Salmonellosis is a bacterial disease carried in the intestinal tract of all swine and farm animals. Often, it has no effect on the animal; however, bacteria can be transmitted to humans through fecal contact. Practice proper hygiene when handling a pig. Wash your hands with warm soap and water after cleaning up faeces. Do not touch your eyes, mouth or nose while cleaning a stall or kennel. Salmonella in humans causes diarrhoea, fever and stomach pain. See a doctor or go to an emergency room if the infection is severe.
Yersiniosis is a condition similar to salmonella. It does not make a pot-bellied pig sick, but the bacteria carried in its intestines is easily transmitted to humans.
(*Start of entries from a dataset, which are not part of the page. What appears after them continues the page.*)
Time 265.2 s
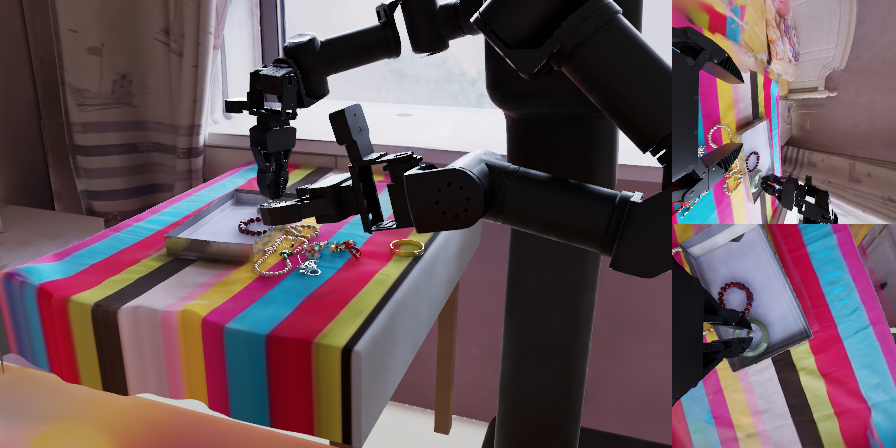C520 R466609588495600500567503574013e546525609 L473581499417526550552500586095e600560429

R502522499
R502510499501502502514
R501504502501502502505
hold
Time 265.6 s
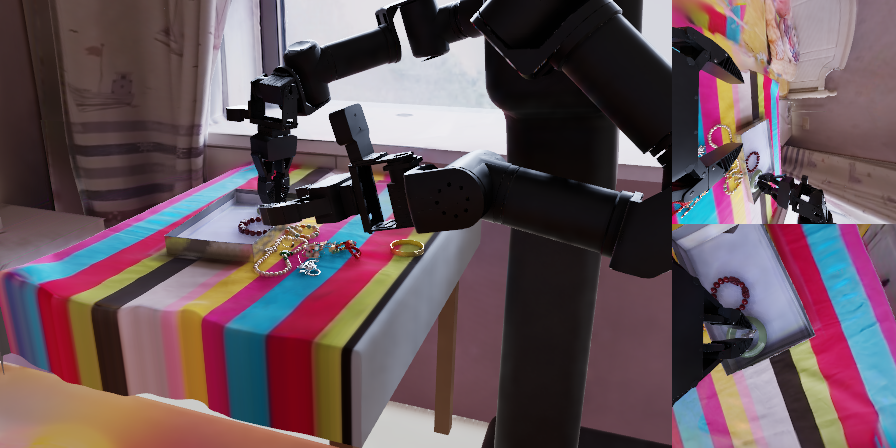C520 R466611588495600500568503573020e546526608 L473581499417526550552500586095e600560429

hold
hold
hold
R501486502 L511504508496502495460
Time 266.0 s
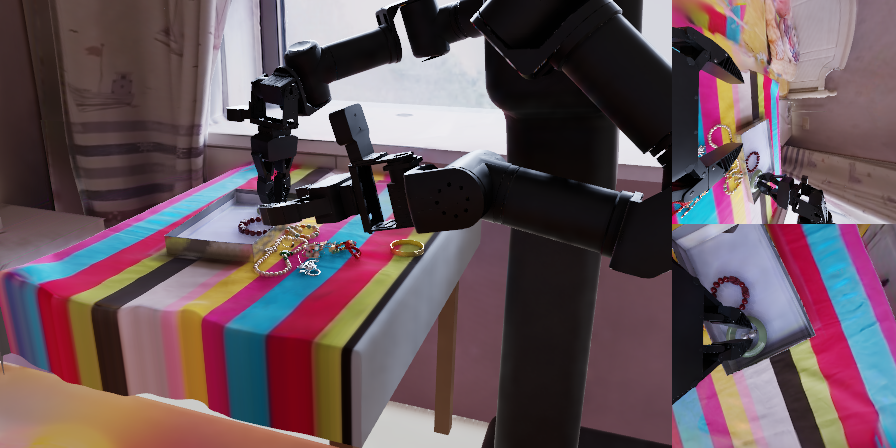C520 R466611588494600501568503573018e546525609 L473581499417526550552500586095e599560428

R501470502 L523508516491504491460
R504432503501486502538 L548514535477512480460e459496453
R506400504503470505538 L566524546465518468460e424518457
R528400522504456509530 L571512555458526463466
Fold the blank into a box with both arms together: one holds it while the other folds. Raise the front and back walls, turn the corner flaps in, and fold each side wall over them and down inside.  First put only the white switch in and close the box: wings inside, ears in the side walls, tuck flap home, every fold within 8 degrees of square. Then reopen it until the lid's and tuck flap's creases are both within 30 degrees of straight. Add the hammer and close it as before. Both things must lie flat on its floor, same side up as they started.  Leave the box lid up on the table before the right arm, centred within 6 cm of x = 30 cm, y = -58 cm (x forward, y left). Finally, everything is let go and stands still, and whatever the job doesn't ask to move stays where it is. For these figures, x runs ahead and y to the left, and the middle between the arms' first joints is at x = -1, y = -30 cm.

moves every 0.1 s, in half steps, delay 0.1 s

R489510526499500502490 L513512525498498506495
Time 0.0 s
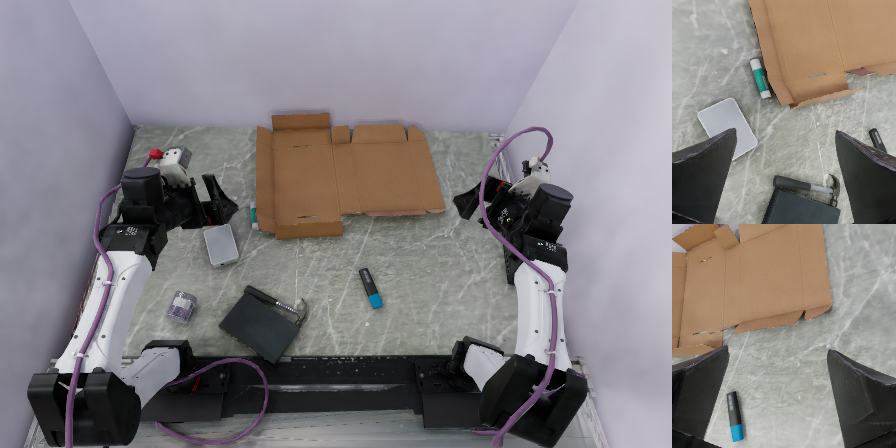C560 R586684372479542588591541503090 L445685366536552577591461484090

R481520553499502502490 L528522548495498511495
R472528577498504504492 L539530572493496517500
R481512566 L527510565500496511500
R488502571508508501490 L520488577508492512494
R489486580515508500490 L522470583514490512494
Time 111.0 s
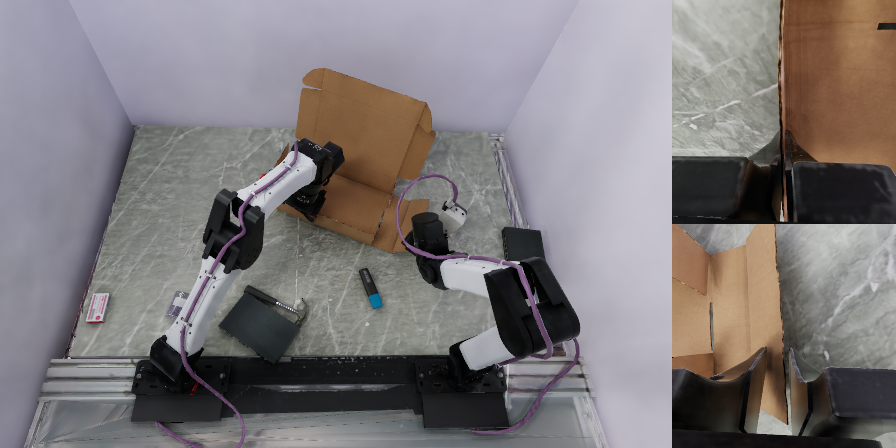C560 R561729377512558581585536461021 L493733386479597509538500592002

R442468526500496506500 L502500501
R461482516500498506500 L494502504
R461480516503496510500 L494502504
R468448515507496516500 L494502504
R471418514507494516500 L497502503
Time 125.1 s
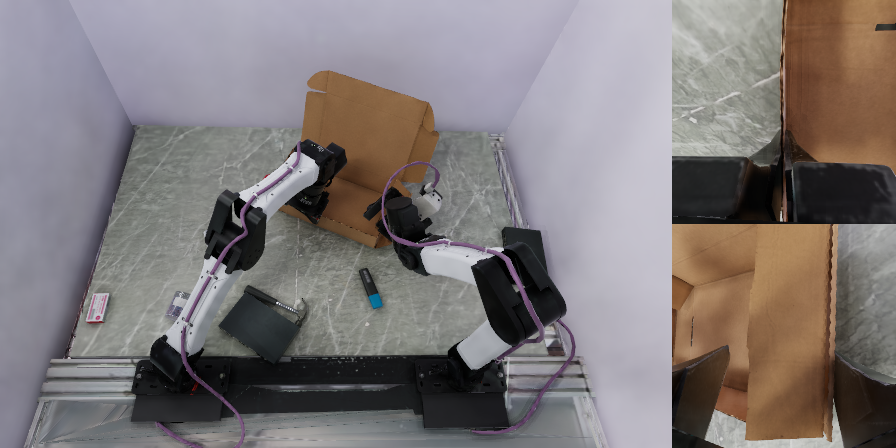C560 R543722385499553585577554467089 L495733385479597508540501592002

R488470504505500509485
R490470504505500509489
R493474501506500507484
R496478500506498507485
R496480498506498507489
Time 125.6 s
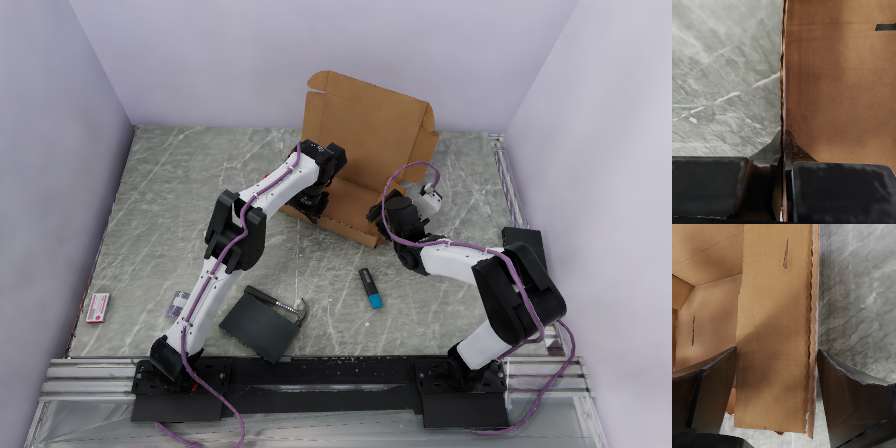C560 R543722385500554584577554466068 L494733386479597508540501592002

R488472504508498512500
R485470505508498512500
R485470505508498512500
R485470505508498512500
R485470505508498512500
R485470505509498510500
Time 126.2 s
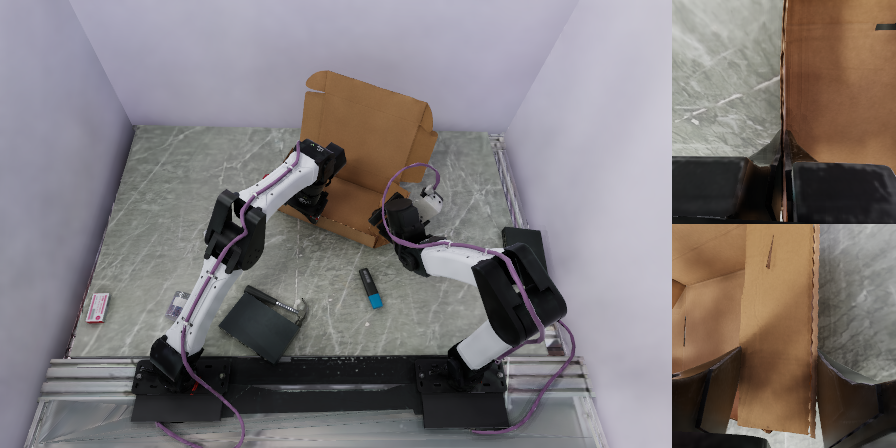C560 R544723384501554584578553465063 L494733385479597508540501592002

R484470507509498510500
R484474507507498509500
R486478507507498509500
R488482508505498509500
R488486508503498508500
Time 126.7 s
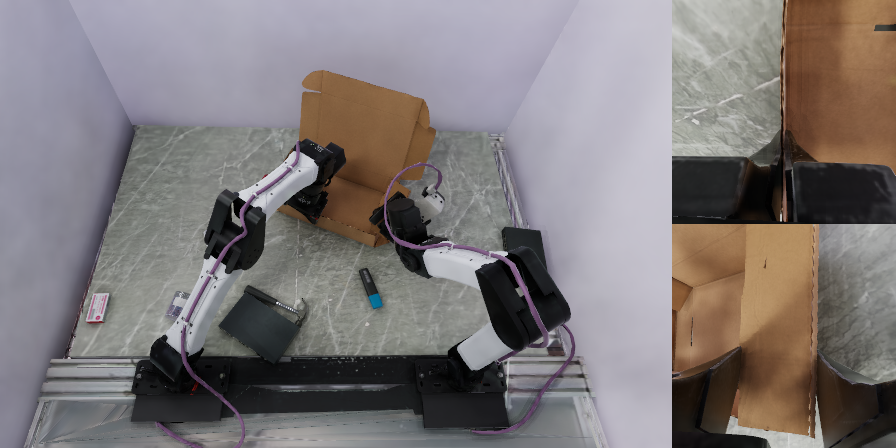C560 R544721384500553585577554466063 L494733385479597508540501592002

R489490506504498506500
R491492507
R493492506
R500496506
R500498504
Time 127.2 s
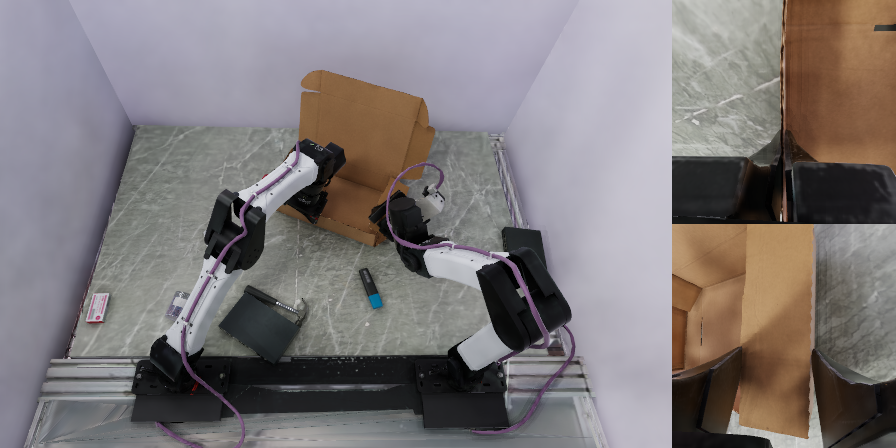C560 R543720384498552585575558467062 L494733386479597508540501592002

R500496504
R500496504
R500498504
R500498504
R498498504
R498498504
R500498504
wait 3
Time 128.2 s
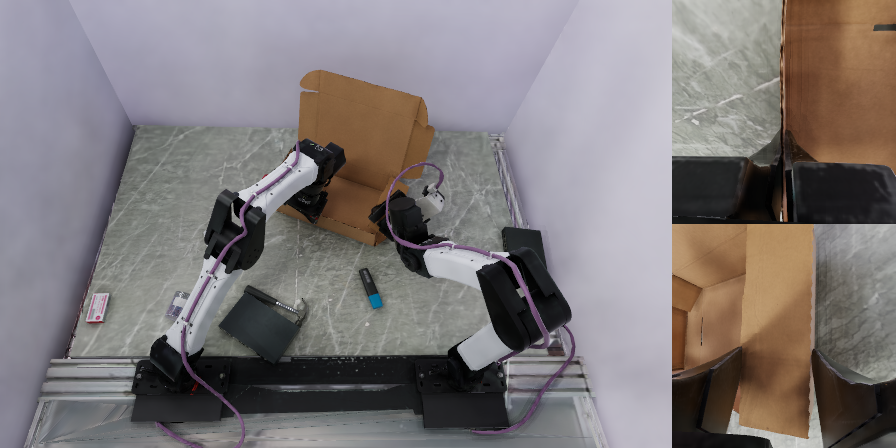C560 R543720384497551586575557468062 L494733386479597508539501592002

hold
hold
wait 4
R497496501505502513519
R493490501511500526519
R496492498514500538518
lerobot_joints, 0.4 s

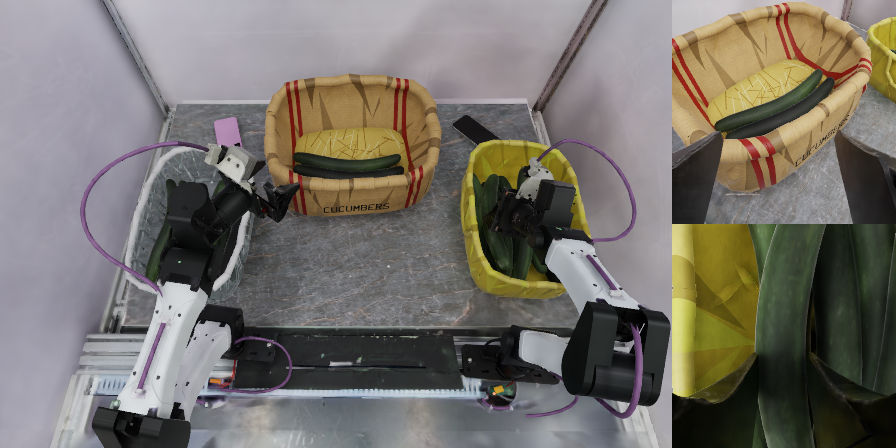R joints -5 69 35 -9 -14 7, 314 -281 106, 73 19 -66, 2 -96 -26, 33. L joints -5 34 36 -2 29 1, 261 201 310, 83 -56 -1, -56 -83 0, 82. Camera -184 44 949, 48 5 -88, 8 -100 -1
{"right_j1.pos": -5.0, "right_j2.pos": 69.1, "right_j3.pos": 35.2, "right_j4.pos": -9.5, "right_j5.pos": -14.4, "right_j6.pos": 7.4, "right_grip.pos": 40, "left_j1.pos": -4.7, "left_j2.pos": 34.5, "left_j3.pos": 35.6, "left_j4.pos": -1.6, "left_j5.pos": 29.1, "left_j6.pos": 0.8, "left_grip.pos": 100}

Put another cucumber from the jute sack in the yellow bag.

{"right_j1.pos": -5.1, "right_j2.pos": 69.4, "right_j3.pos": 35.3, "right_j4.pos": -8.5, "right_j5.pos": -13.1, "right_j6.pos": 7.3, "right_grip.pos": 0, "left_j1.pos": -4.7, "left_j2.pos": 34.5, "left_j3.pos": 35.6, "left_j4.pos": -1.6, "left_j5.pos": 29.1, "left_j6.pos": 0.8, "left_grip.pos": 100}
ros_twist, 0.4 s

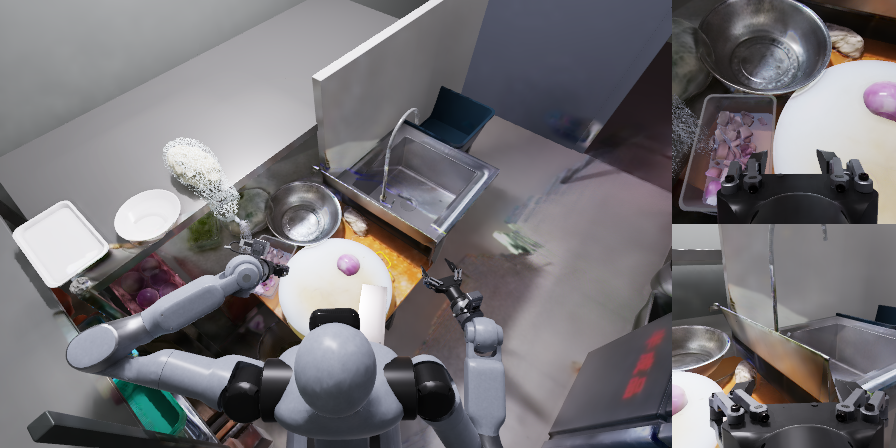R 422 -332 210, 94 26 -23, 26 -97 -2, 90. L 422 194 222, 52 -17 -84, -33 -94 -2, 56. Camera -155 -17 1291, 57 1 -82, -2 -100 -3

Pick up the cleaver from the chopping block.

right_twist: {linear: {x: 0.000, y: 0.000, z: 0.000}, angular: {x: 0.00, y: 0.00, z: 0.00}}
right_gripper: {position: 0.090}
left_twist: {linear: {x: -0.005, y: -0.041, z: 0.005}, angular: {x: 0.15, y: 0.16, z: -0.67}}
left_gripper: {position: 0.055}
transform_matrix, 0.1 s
Symptoms of yersiniosis are fever, stomach pain and diarrhoea. Joint pain may occur several months later if the virus goes untreated and remains active. As with salmonella, practice good hygiene and see a doctor, if needed.
The only difference between pot-bellied pigs and standard pigs is their size. Pot-bellied pigs carry and transmit the same diseases as any other farm animal. For proper medications, vaccines and yearly health checks a veterinarian is the only option. Proper home care should include cleaning the pig's ears and hoof trims every few months. Pot-bellied pigs should also be kept on a strict diet so they don't gain significant weight. Bathe your pig to keep him from smelling musky. Male pigs, just like dogs, have better temperaments when neutered. Daily exercise keeps pot-bellied pigs from gaining weight and getting bored. Pot-bellied pigs can bite and cause serious injuries.